Своё и чужое: дневник современника | страница 17



В читальном зале «Повесть о пережитом» Дьякова об ужасной подкладке нашей жизни. Поздно нам позволяют заглянуть за фасад. А я должен знать всё. С пущей яростью подменяют одно время другим. Нобелевская премия Солженицыну. Как с Буниным? Ничего не могу оказать, ибо он лишён слова. Явная подлость — бить поверженного. Если его мужество есть то, что подозреваю, я предпочитаю быть рядом.

Хороши исторические портреты Полосина. Бесплотные тени заполнил выражением человеческих лиц — холопов XVI века.

13 ноября. Был в доме инвалидов у дяди. Скопище разрушительных недугов, смотреть страшно — невыносимо, а им каково? Мужчина лет 35, прикован к постели. Грустное, доброе лицо, стыдится глядеть на свет.

«Пан Володыевский» и мой любимец Ольбрыхский. Тонкое, нервное, непередаваемо благородное лицо, печать чистоты. Да, люди всегда прежде всего жили для себя, не жертвы и герои, а порождение своей эпохи. Зачем выпячивать одни добродетели? Покуда естественным является соединение низменного с высоким, в этом соль.

Вчера неловко пытался выразить простую истину, а нынче нашёл, что её давно открыл Уитмен, восторженный почитатель человека. Жизнь хороша в своей изменчивости и неотвратимости, сильными и слабыми, ненастьем и вёдром, тревогами, покоем, надеждами.
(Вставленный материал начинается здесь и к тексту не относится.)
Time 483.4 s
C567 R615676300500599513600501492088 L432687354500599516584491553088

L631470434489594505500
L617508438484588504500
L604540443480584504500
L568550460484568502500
18 ноября. Обед с моряками с «Шушенского». Отзывчивые, признательные люди – ленинградцы. Ещё одно объяснение Сталина в «Блокаде», словно он представляет загадку. Загадка в нас самих, а об этом предпочитают молчать.

23 ноября. Пробовал рассказать сказку и обнаружил, что совсем разучился говорить. Наш ежедневный язык скучен и пресен, всё кажется, будто пересказываю газету. Одни и те же истины звучат у всех, но для одних они камуфляж, для других — воздух.
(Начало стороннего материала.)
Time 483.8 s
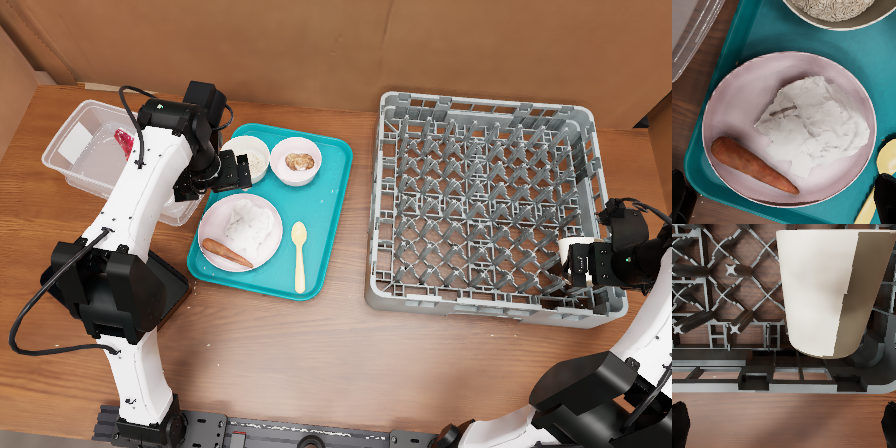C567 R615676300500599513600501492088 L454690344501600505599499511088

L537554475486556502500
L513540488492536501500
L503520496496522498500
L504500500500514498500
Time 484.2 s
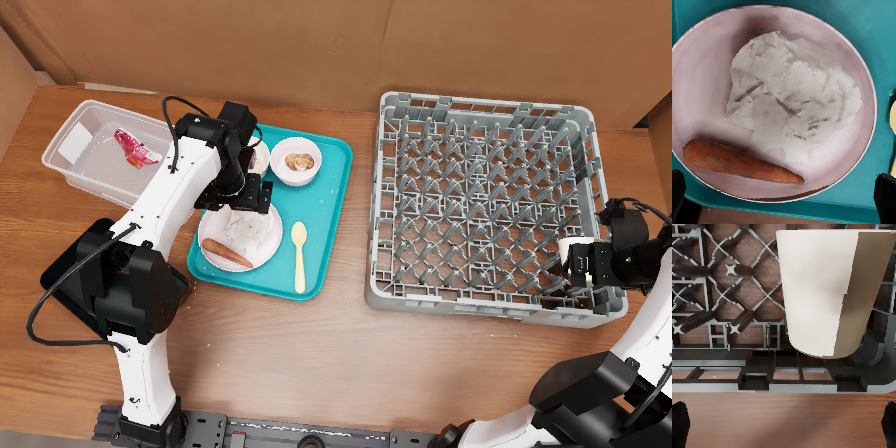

День в лесу с Эльзой. У неё византийское лицо: стыдливые губы, рельефный нос, глаза-маслины. Славная женщина, смирилась с одиночеством ради дочери.

Вижу в старых записях много запальчивого, высокопарного, ненужного, детского. Но тогда надо было увериться, был тогда таким неустойчивым. И теперь во многом прежний, но раскрываюсь сдержанней и проще.

24 ноября. Общение с людьми, за редкими исключениями, умаляет и искажает меня. Это химера — быть самим собой, общество не выбирают.

27 ноября. Всё боюсь успокоиться, не думать, и каждый раз, встречая светлую мысль или резкого человека, вижу, что мне это не грозит.

30 ноября. «Мёртвые души»: «...воспитанному суровой внутренней жизнью и свежительной трезвостью уединения».